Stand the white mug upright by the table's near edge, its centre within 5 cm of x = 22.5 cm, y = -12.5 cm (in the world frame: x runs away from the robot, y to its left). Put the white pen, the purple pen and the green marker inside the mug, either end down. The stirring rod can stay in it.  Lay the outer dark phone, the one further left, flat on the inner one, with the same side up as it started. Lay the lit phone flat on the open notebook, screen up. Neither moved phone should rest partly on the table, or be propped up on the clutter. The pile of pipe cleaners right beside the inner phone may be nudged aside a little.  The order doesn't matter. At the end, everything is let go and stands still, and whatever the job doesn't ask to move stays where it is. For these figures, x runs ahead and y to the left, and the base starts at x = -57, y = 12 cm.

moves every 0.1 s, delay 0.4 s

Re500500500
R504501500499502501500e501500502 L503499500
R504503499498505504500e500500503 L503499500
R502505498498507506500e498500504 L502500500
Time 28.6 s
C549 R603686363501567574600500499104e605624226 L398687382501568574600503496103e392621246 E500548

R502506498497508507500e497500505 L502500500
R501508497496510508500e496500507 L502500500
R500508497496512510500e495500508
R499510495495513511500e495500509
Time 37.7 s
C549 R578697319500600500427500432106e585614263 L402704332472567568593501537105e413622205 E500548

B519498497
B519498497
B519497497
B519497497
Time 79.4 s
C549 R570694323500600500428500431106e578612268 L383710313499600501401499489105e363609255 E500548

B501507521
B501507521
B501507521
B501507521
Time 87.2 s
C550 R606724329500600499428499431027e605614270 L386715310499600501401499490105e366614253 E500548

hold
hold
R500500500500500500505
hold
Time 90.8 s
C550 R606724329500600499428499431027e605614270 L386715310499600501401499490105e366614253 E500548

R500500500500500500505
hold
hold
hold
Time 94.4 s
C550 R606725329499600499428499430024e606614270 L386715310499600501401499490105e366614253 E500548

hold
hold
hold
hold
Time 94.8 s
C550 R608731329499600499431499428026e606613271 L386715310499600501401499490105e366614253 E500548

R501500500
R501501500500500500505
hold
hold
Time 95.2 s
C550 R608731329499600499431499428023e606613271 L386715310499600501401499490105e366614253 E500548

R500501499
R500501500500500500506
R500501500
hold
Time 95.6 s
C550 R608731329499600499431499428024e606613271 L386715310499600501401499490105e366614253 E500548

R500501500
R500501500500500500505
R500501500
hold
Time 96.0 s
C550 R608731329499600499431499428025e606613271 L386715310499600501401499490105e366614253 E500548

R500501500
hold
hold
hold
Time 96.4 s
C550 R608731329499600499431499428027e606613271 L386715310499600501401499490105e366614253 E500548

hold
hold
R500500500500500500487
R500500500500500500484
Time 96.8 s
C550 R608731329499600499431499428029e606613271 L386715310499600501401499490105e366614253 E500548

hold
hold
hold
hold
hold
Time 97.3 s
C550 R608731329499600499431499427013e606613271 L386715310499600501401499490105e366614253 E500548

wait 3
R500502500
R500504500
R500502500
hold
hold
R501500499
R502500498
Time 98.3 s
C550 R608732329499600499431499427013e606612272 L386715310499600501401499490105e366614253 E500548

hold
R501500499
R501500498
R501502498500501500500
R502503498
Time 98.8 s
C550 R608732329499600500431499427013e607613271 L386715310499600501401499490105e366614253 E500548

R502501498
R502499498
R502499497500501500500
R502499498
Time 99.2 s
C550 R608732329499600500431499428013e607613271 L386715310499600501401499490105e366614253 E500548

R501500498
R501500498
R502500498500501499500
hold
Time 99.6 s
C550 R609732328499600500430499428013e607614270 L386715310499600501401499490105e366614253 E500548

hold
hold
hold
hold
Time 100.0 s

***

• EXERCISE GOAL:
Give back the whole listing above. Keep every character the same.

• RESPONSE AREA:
Stand the white mug upright by the table's near edge, its centre within 5 cm of x = 22.5 cm, y = -12.5 cm (in the world frame: x runs away from the robot, y to its left). Put the white pen, the purple pen and the green marker inside the mug, either end down. The stirring rod can stay in it.  Lay the outer dark phone, the one further left, flat on the inner one, with the same side up as it started. Lay the lit phone flat on the open notebook, screen up. Neither moved phone should rest partly on the table, or be propped up on the clutter. The pile of pipe cleaners right beside the inner phone may be nudged aside a little.  The order doesn't matter. At the end, everything is let go and stands still, and whatever the job doesn't ask to move stays where it is. For these figures, x runs ahead and y to the left, and the base starts at x = -57, y = 12 cm.

moves every 0.1 s, delay 0.4 s

Re500500500
R504501500499502501500e501500502 L503499500
R504503499498505504500e500500503 L503499500
R502505498498507506500e498500504 L502500500
Time 28.6 s
C549 R603686363501567574600500499104e605624226 L398687382501568574600503496103e392621246 E500548

R502506498497508507500e497500505 L502500500
R501508497496510508500e496500507 L502500500
R500508497496512510500e495500508
R499510495495513511500e495500509
Time 37.7 s
C549 R578697319500600500427500432106e585614263 L402704332472567568593501537105e413622205 E500548

B519498497
B519498497
B519497497
B519497497
Time 79.4 s
C549 R570694323500600500428500431106e578612268 L383710313499600501401499489105e363609255 E500548

B501507521
B501507521
B501507521
B501507521
Time 87.2 s
C550 R606724329500600499428499431027e605614270 L386715310499600501401499490105e366614253 E500548

hold
hold
R500500500500500500505
hold
Time 90.8 s
C550 R606724329500600499428499431027e605614270 L386715310499600501401499490105e366614253 E500548

R500500500500500500505
hold
hold
hold
Time 94.4 s
C550 R606725329499600499428499430024e606614270 L386715310499600501401499490105e366614253 E500548

hold
hold
hold
hold
Time 94.8 s
C550 R608731329499600499431499428026e606613271 L386715310499600501401499490105e366614253 E500548

R501500500
R501501500500500500505
hold
hold
Time 95.2 s
C550 R608731329499600499431499428023e606613271 L386715310499600501401499490105e366614253 E500548

R500501499
R500501500500500500506
R500501500
hold
Time 95.6 s
C550 R608731329499600499431499428024e606613271 L386715310499600501401499490105e366614253 E500548

R500501500
R500501500500500500505
R500501500
hold
Time 96.0 s
C550 R608731329499600499431499428025e606613271 L386715310499600501401499490105e366614253 E500548

R500501500
hold
hold
hold
Time 96.4 s
C550 R608731329499600499431499428027e606613271 L386715310499600501401499490105e366614253 E500548

hold
hold
R500500500500500500487
R500500500500500500484
Time 96.8 s
C550 R608731329499600499431499428029e606613271 L386715310499600501401499490105e366614253 E500548

hold
hold
hold
hold
hold
Time 97.3 s
C550 R608731329499600499431499427013e606613271 L386715310499600501401499490105e366614253 E500548

wait 3
R500502500
R500504500
R500502500
hold
hold
R501500499
R502500498
Time 98.3 s
C550 R608732329499600499431499427013e606612272 L386715310499600501401499490105e366614253 E500548

hold
R501500499
R501500498
R501502498500501500500
R502503498
Time 98.8 s
C550 R608732329499600500431499427013e607613271 L386715310499600501401499490105e366614253 E500548

R502501498
R502499498
R502499497500501500500
R502499498
Time 99.2 s
C550 R608732329499600500431499428013e607613271 L386715310499600501401499490105e366614253 E500548

R501500498
R501500498
R502500498500501499500
hold
Time 99.6 s
C550 R609732328499600500430499428013e607614270 L386715310499600501401499490105e366614253 E500548

hold
hold
hold
hold
Time 100.0 s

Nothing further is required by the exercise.